After dinner, she pulled him aside.
“Hey, I heard from a very unreliable source that you’d liked a certain cursed Victorian locket from the archives.” Eve pressed a hard object wrapped in tissue paper into his hand.
Daniel unwrapped it carefully, unable to keep the grin from his face. Highly polished silver formed a smiling moon face consuming pearls fed to it by a delicately etched mouse. Tiny hinges opened into a circular cradle perfect for a picture.
“You must’ve moved heaven and earth to have one made.” He whispered, fingers closing over the gift.
She smiled warmer, “I have my ways.”
Then, his brow furrowed. “How’d you know-?”
“Hmm?”
“My...,” birthday.
Eve’s smile dipped, she looked past him. “You said once that your birthday always fell on tragedy. My father’s funeral was on this day twenty years ago.”
“I-I’m sorry for asking. Edward Pemberton, right?”

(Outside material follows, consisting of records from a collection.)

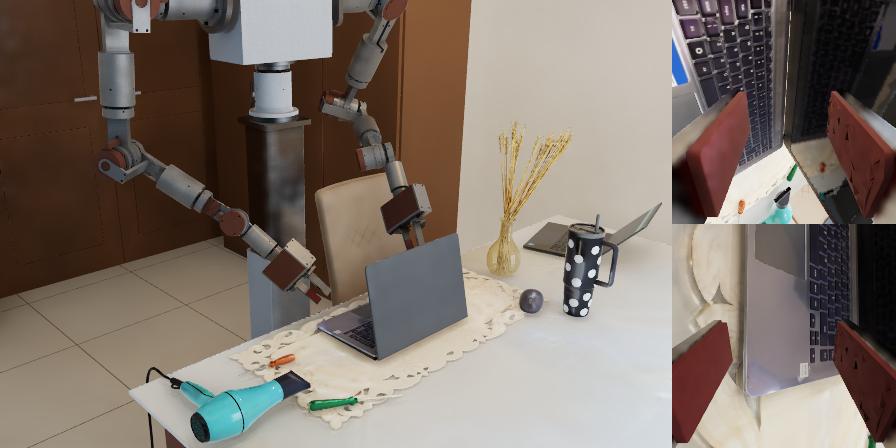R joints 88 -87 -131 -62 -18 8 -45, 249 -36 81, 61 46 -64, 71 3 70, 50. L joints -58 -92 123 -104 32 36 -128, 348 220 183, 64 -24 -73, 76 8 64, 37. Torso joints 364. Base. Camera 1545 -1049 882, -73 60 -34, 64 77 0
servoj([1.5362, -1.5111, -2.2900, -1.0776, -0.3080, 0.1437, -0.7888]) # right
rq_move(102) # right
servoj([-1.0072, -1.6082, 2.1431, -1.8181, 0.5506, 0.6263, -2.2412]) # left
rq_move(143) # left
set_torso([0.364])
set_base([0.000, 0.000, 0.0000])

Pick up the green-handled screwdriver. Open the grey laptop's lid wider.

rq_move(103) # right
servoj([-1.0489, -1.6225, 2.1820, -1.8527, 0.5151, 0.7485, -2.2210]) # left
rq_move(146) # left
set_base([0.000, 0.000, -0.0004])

“Yes, he died when I was very little.”
“Did we know each other? What you said - ”
Eve’s brow creased but she was smiling in a sad way. “You’re hopeless. You really are.”

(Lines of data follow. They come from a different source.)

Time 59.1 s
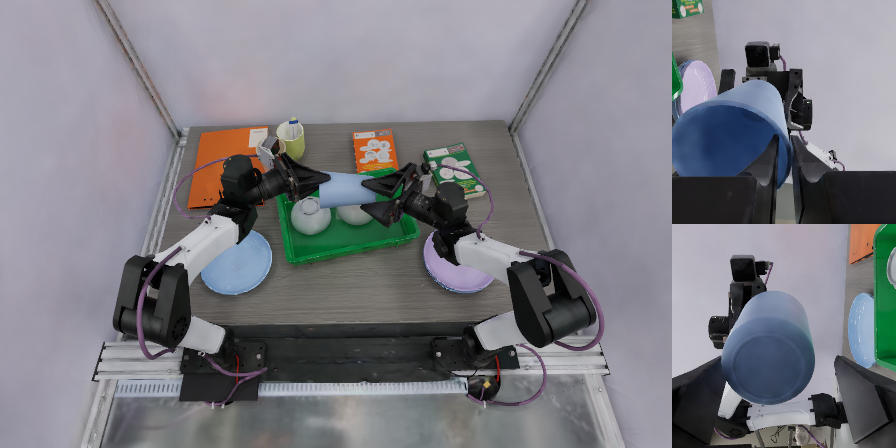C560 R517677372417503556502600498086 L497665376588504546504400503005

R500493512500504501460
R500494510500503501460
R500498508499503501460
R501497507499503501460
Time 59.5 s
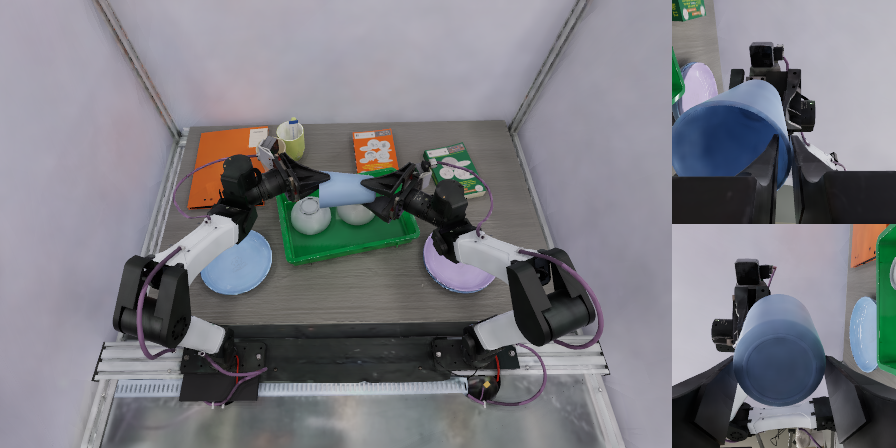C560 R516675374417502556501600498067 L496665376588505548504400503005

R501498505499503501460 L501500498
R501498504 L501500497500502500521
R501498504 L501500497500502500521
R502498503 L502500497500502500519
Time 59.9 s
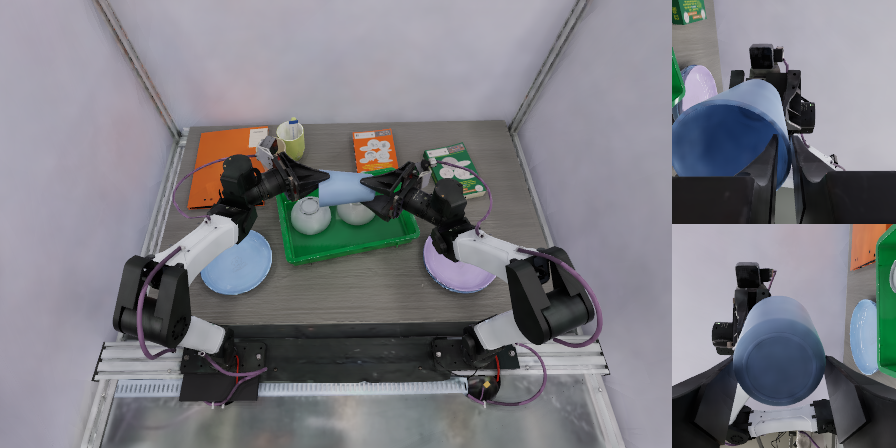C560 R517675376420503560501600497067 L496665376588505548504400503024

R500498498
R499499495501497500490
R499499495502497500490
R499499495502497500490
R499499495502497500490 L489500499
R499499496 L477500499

“No, tell me...it seems I’ve lived my life in a fog. I want to remember things.” He turned back to her standing by the library window. I want to remember you. But, couldn’t say those words. She was looking at him strangely as though pity warred with some other undefined emotion.

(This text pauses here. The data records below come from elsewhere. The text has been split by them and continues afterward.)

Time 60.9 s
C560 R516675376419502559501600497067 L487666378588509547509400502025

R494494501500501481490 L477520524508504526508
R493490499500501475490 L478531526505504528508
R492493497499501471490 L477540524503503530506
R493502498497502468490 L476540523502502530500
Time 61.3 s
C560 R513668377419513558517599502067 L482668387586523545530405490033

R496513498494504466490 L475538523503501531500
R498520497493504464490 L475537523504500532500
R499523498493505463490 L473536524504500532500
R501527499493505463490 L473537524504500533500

“We met at my father’s funeral.”
“But, I don’t -”
Remember.
“Your parents, the Javans, had died in a car accident the week before. You were close to my age, a small boy in a sailor suit with a scowl on his face.”
Daniel wanted to remember, his desire was so strong he could see the funeral swag and the people and the scent of funeral flowers, mums.
“You were crying behind the drapes.”
“My uncle was there,” he said slowly. “That’s funny, really funny, I feel like I’m starting to remember.” His free hand sought the black cross hidden in the folds of his shirt. “This cross -”
“-was my father’s.”
He looked at her, realization dawning. “You gave it to me. Why didn’t you tell me that we’d met before?”
“I was hoping you’d remember on your own.” Eve shook her head slightly. “I guess it was silly of me to pursue a single day’s friendship. I kept thinking about you for a long time. Oddly enough,” she admitted with a slight flush to her cheeks. “I think I recognized you in the police station. Somehow, I knew.”
“Kind of like destiny?” The clichéd line tumbled from his lips and he wished he’d taken speech as an elective. “Sorry, that sounds so stupid. I mean you and me..., what’s going on here?”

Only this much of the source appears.